Continuous irrigation is an important adjunct for successful intraventricular endoscopy, particularly for complex cases. It allows better visualization by washing out blood and debris, improves navigation by expanding the ventricles, and assists with tissue dissection. A method of irrigation delivery using a centrifugal pump designed originally for cardiac surgery is presented.

The BioMedicus centrifugal pump has the desirable ability to deliver a continuous laminar flow of fluid that excludes air from the system. A series of modifications to the pump tubing was performed to adapt it to neuroendoscopy. Equipment testing determined flow and pressure responses at various settings and simulated clinical conditions. The pump was then studied clinically in 11 endoscopy cases and eventually used in 310 surgical cases.
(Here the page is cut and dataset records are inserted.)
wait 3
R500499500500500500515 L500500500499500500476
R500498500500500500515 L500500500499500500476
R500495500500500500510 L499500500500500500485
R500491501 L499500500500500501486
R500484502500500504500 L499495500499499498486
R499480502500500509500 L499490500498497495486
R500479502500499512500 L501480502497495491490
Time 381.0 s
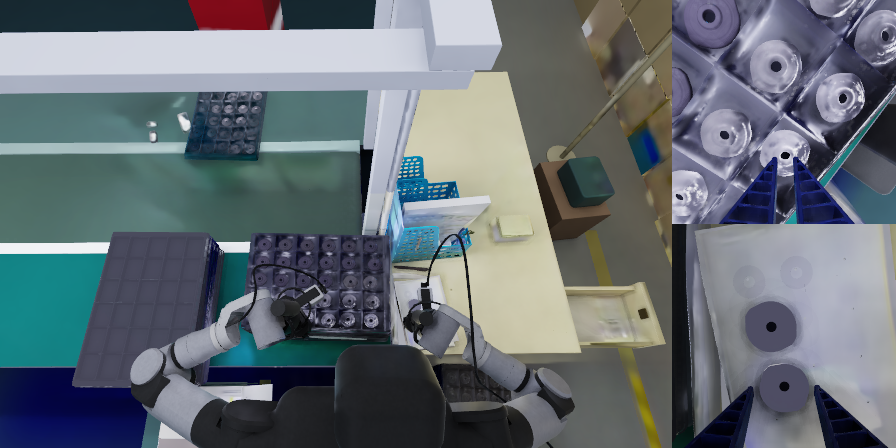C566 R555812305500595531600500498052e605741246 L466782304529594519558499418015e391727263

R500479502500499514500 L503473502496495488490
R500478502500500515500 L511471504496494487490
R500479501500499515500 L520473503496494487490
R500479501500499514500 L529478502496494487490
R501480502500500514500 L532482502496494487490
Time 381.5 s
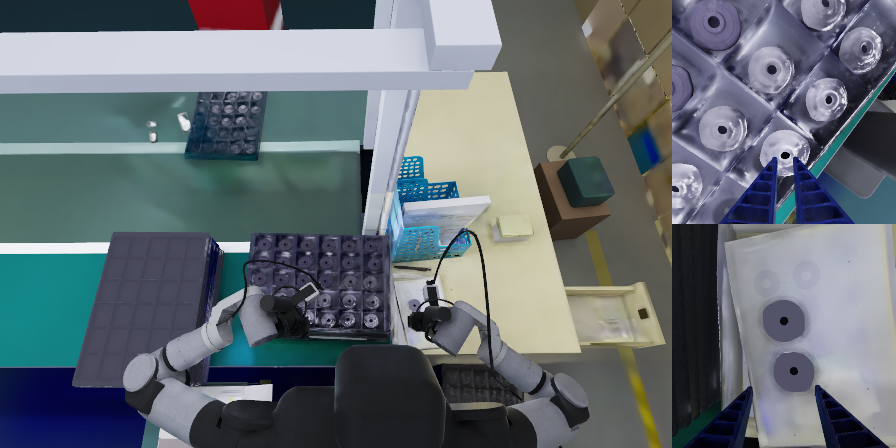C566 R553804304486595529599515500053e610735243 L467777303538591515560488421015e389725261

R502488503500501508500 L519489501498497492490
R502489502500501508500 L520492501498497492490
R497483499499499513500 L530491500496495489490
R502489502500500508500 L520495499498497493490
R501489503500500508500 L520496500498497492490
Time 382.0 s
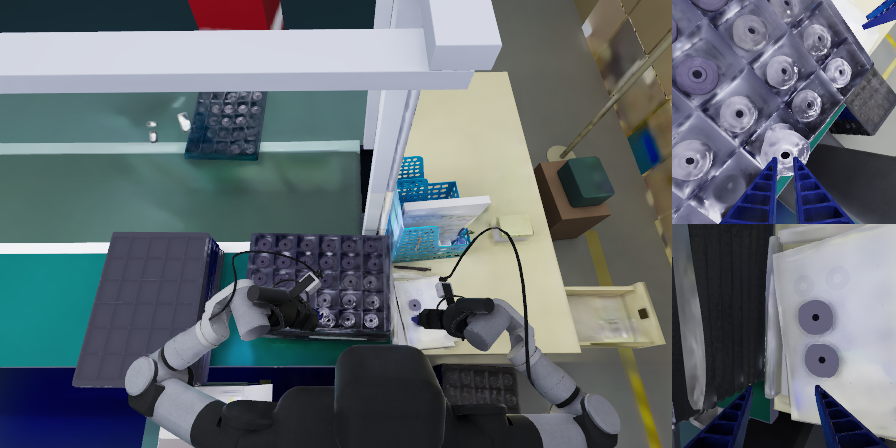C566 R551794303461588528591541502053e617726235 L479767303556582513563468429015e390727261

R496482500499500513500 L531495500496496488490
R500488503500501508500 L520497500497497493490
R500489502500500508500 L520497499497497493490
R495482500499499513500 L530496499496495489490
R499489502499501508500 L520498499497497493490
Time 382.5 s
Modifications of the pump tubing allowed for integration with different endoscopy systems. Constant flow rates were achieved with and without surgical instruments through the working ports. Optimal flow rates ranged between 30 and 100 ml/min depending on endoscope size. Intraoperative use was well tolerated with no permanent morbidity and showed consistent flow rates, minimal air accumulation, and seamless irrigation bag replacement during prolonged surgery. Although the pump is equipped with an internal safety mechanism to protect against pressure buildup when outflow obstructions occur, equipment testing revealed that flow cessation is not instantaneous enough to protect against sudden intracranial pressure elevation.

A commonly available cardiac pump system was modified to provide continuous irrigation for intraventricular endoscopy. The system alleviates the problems of inconsistent flow rates, air in the irrigation lines, and delays in changing irrigation bags, thereby optimizing patient safety and surgical efficiency. Safe use of the pump requires good ventricular outflow and, clearly, sound surgical judgment.